The UK Covid-19 Inquiry is now well advanced, with four reports published and six more expected. The Inquiry was formally established on 28 June 2022 and has cost more than £200 million.
In Wales, questions remain about how the Inquiry’s findings should be scrutinised and whether any additional Wales-specific process is needed. While Plaid Cymru previously called for a Wales-specific Covid inquiry, its current position is to support a more targeted review of Wales’s Covid response. This article summarises the latest position and outlines how current and future findings could be scrutinised by the Senedd.
Where has the UK Covid-19 Inquiry reached?
The UK Covid-19 Inquiry has so far published reports on four modules:

Source: Structure of the Inquiry - UK Covid-19 Inquiry
According to the Inquiry, six further reports are expected. Module 5, on procurement, is expected in summer 2026. The remaining active modules are:
- Procurement: Module 5 examines the procurement and distribution of key healthcare equipment and supplies across the UK, including PPE, ventilators, oxygen, and UK-wide procurement of lateral flow and PCR tests.
- The care sector: Module 6 examines the impact of the pandemic on the adult social care sector across the UK, including the consequences of government decision-making for those living and working in care settings and the sector’s capacity to respond.
- Test, trace and isolate: Module 7 examines the testing, tracing and isolation systems used across the UK, including the policies and technologies deployed, key decisions taken, public compliance and the preservation of future capability.
- Children and young people: Module 8 examines the impact of the pandemic on children and young people across the UK, including the extent to which their needs were considered in decision-making and the longer-term consequences for education, health and wellbeing.

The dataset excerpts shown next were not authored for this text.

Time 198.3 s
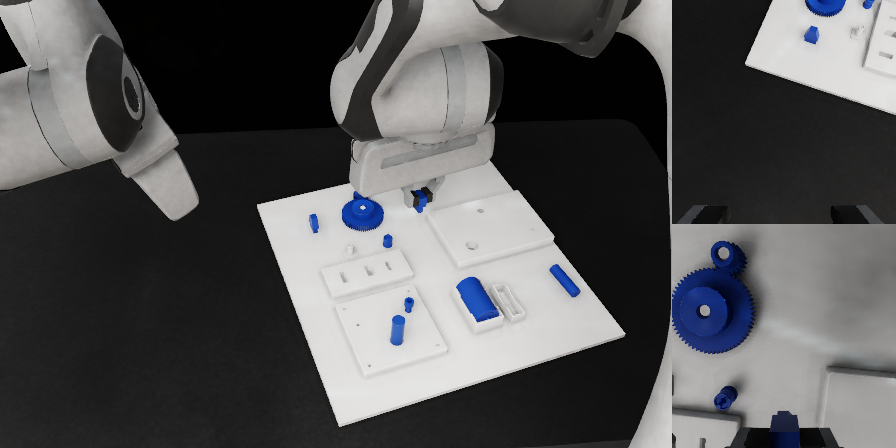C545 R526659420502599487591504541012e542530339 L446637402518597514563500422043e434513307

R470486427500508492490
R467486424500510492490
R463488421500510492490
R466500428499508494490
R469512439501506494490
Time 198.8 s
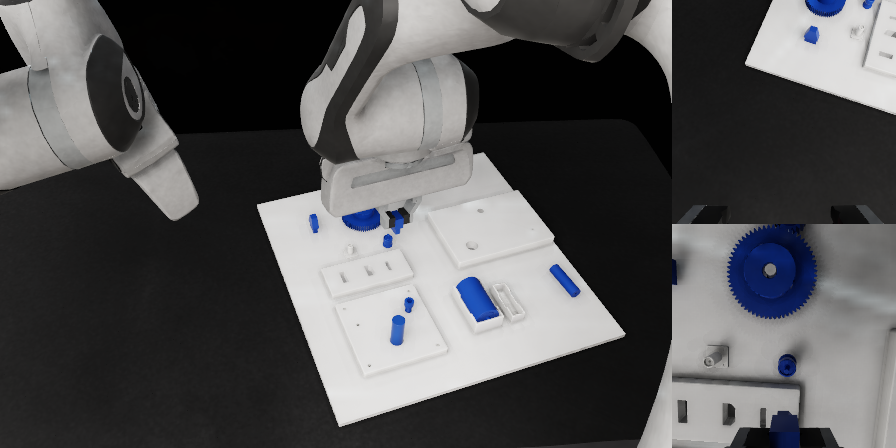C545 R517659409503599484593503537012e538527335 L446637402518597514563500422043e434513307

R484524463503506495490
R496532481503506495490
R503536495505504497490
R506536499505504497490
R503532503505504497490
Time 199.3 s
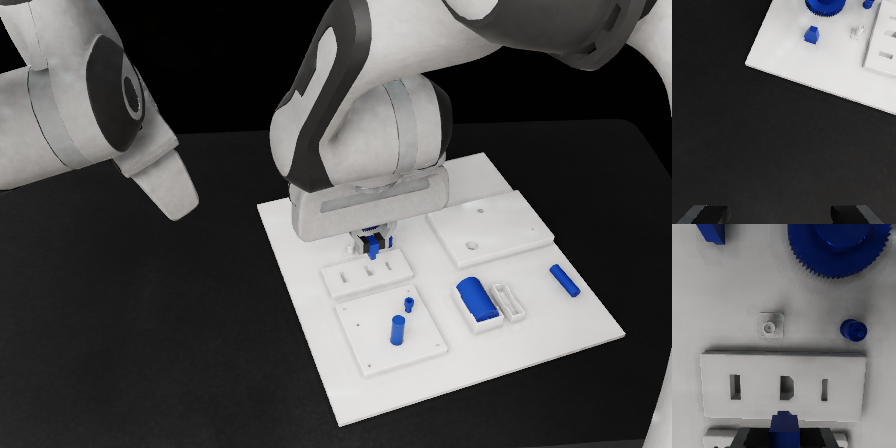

- Economic response: Module 9 examines the economic interventions taken by the UK Government and devolved administrations in response to the pandemic, including support for businesses, jobs, the self-employed, vulnerable people and public services.
- Impact on society: Module 10 examines the wider impact of Covid-19 and of pandemic restrictions on the UK population, with a particular focus on key workers, vulnerable groups, bereavement, and mental health and wellbeing.

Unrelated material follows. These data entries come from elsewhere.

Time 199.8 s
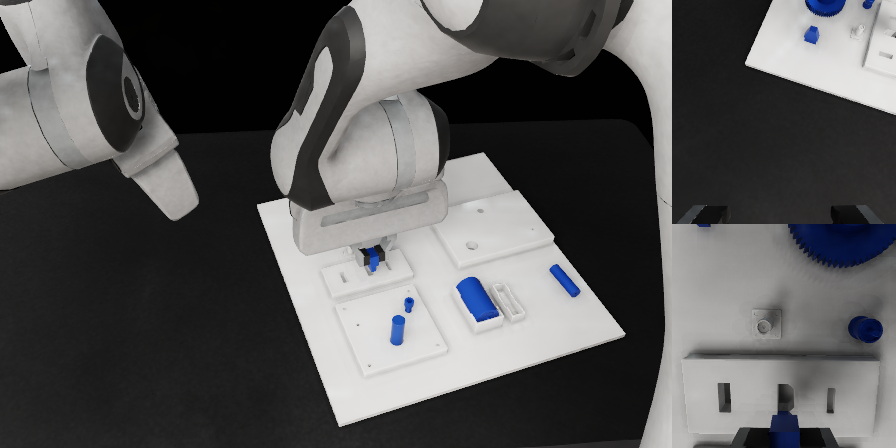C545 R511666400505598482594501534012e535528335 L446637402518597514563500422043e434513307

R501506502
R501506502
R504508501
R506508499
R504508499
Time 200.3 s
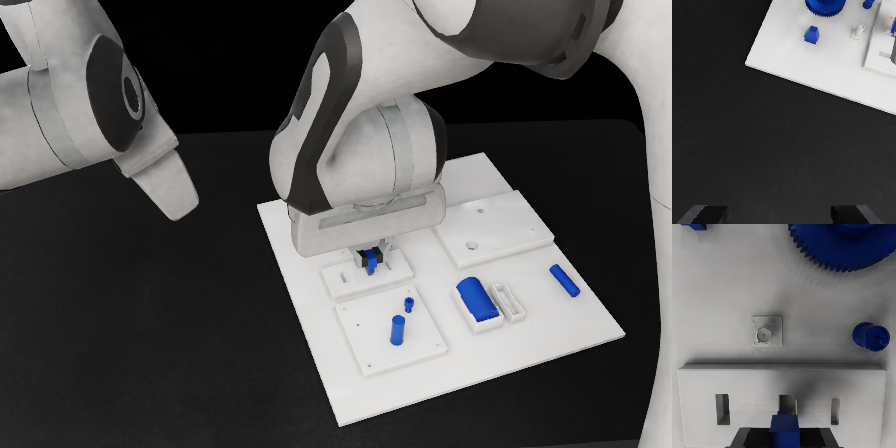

The previous Welsh Government responded to the first two published reports. It published its response to Module 1 in January 2025 and issued further six-monthly updates in July 2025 and January 2026. In April 2026, it published a dedicated webpage and implementation dashboard bringing together responses and progress updates. It also published its response to the combined Modules 2, 2A, 2B and 2C report.
This means that the issue in Wales is no longer only about participation in the UK Inquiry; it is also about tracking how recommendations are interpreted, implemented and monitored within Wales.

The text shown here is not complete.